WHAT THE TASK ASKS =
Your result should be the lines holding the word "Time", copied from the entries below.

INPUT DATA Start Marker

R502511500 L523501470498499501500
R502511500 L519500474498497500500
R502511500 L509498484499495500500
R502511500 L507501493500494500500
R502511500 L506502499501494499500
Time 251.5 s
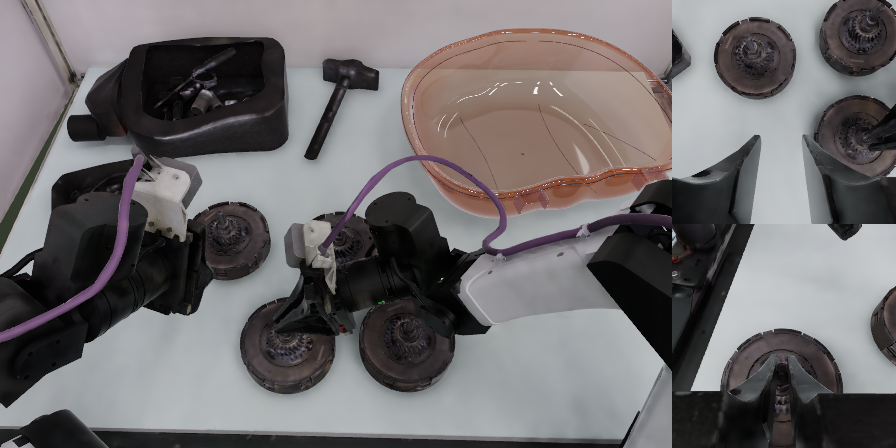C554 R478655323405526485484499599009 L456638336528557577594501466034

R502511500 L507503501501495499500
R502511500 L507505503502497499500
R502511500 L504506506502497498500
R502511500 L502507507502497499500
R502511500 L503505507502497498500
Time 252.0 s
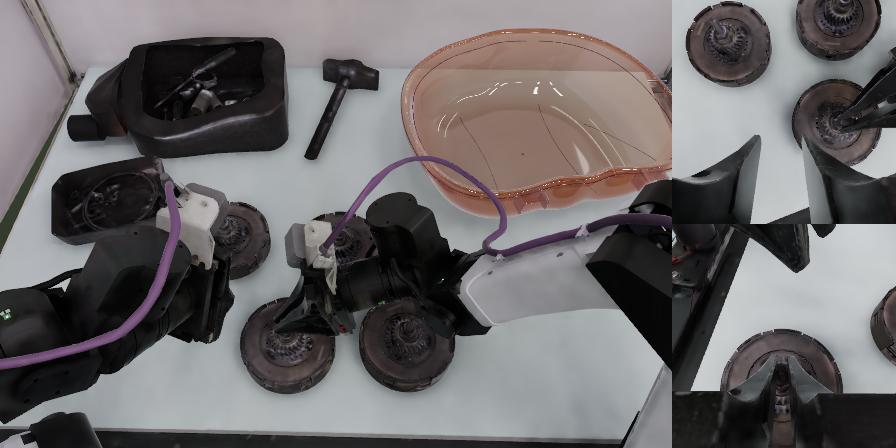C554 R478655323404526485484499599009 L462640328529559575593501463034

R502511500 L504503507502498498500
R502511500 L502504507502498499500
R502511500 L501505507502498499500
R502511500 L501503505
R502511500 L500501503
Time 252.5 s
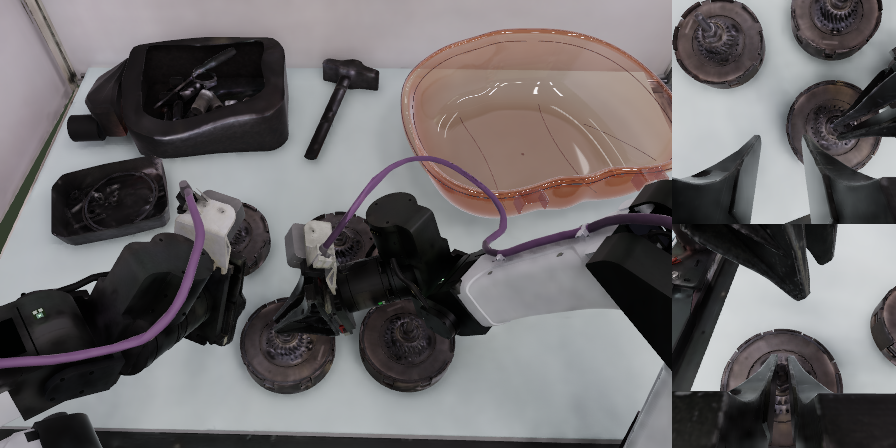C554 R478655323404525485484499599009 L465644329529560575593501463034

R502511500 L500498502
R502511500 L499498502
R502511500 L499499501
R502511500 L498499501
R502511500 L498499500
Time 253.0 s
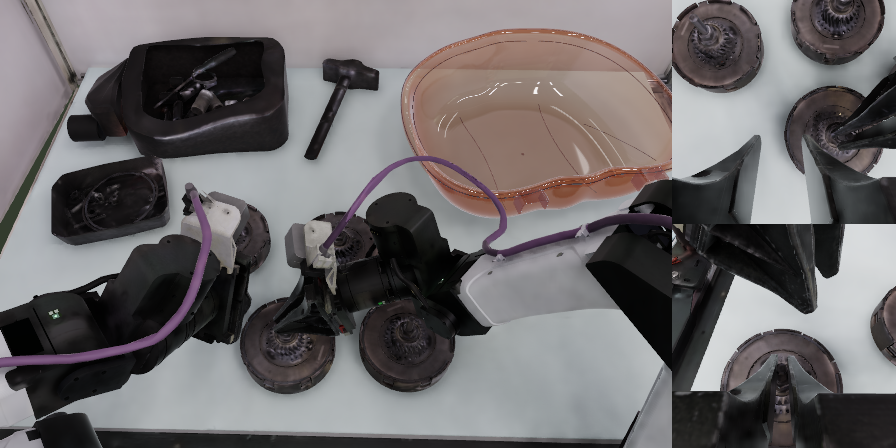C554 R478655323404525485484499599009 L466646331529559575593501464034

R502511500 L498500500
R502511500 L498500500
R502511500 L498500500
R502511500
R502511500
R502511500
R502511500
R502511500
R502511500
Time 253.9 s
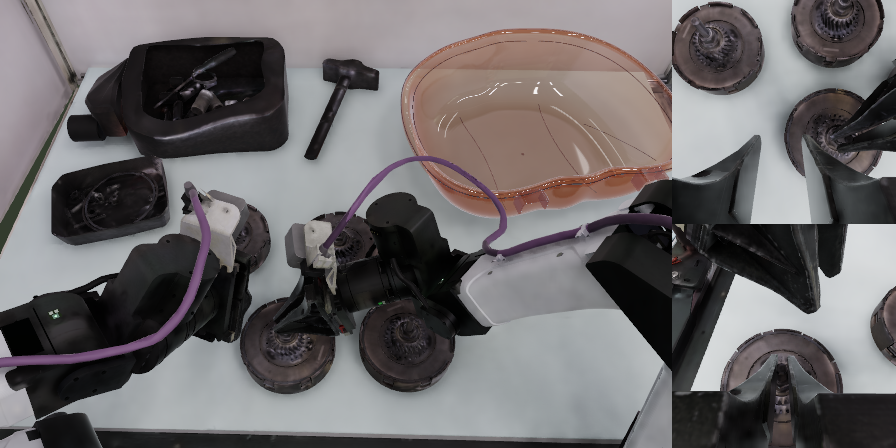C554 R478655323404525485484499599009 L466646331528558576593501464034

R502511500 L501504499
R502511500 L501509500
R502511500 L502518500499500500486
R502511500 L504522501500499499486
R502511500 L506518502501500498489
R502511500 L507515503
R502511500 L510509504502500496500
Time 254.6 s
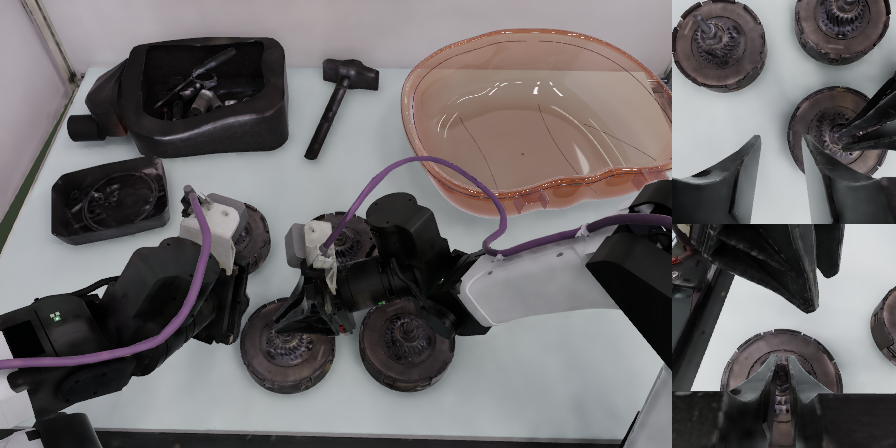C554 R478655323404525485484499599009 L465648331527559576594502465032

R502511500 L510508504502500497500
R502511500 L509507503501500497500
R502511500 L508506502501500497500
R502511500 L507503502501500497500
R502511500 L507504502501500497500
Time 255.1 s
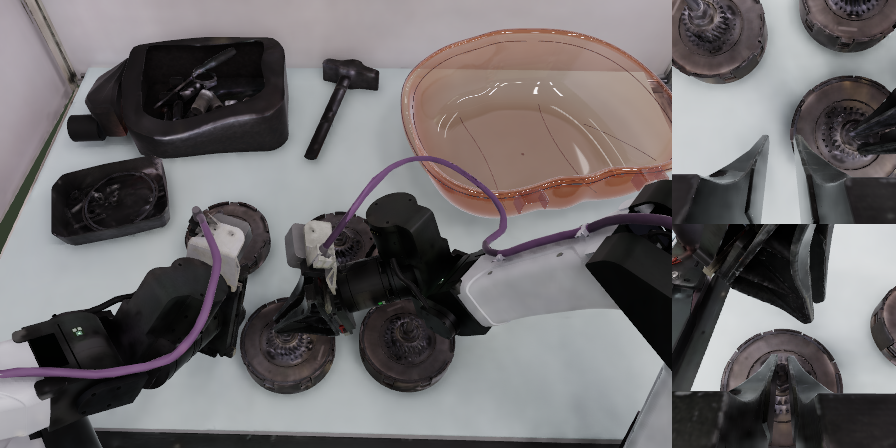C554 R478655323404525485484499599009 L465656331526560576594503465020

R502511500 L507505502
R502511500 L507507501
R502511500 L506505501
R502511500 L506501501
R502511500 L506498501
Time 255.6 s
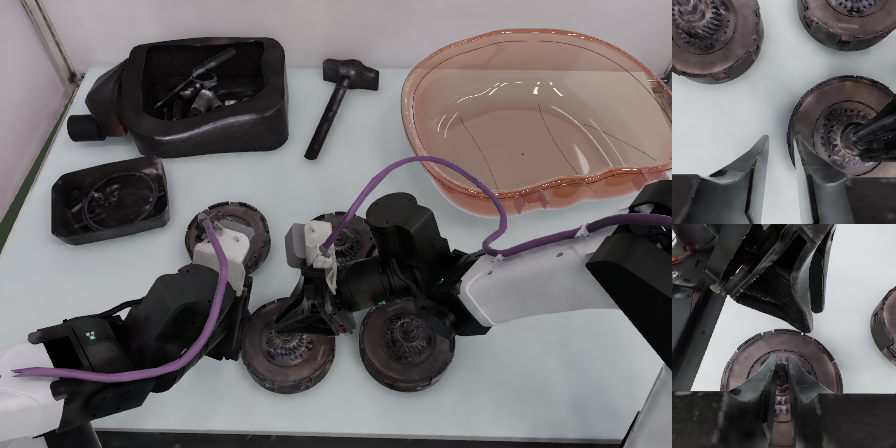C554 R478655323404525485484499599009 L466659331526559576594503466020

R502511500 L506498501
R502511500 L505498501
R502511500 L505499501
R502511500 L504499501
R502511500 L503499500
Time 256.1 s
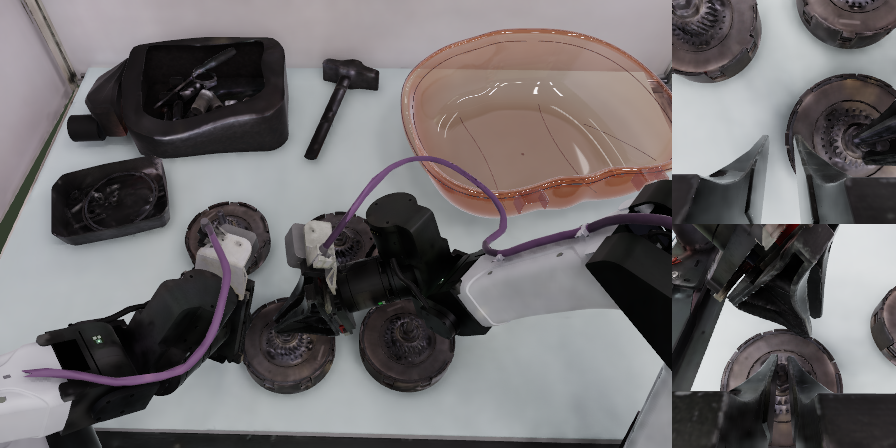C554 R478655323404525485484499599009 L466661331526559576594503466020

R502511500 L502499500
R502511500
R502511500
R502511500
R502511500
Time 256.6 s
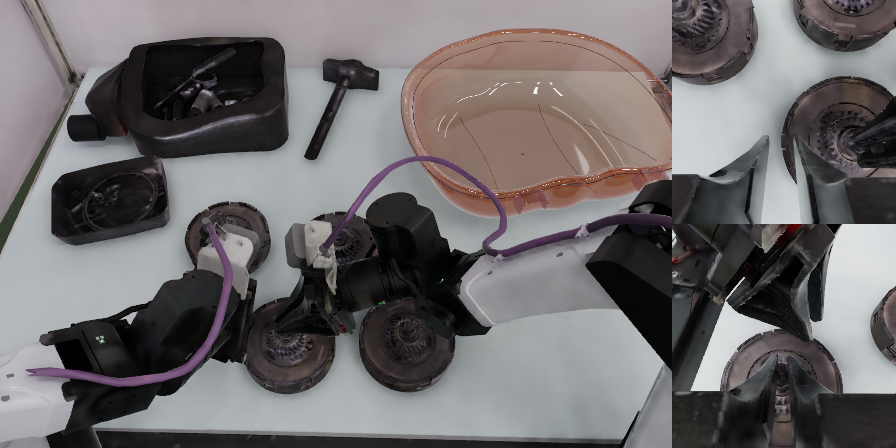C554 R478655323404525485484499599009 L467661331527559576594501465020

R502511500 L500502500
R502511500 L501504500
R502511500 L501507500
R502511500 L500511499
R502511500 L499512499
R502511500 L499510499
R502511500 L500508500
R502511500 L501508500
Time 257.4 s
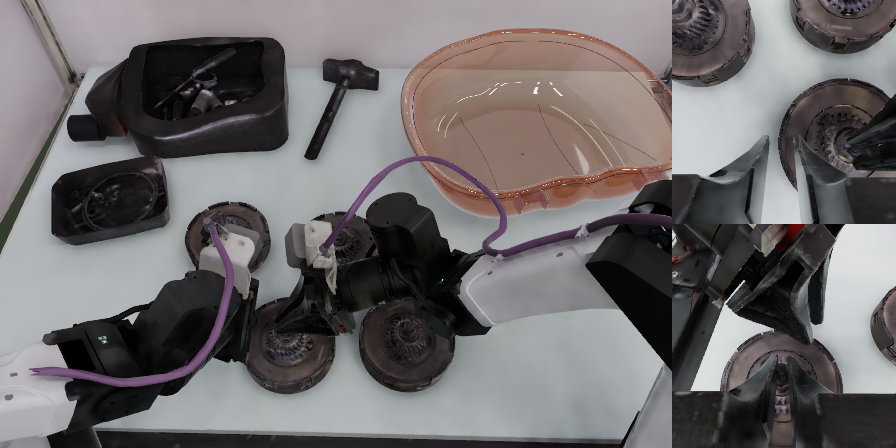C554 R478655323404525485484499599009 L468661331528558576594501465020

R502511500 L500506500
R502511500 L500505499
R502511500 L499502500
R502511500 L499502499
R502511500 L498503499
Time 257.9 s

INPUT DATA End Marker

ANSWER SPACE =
Time 251.5 s
Time 252.0 s
Time 252.5 s
Time 253.0 s
Time 253.9 s
Time 254.6 s
Time 255.1 s
Time 255.6 s
Time 256.1 s
Time 256.6 s
Time 257.4 s
Time 257.9 s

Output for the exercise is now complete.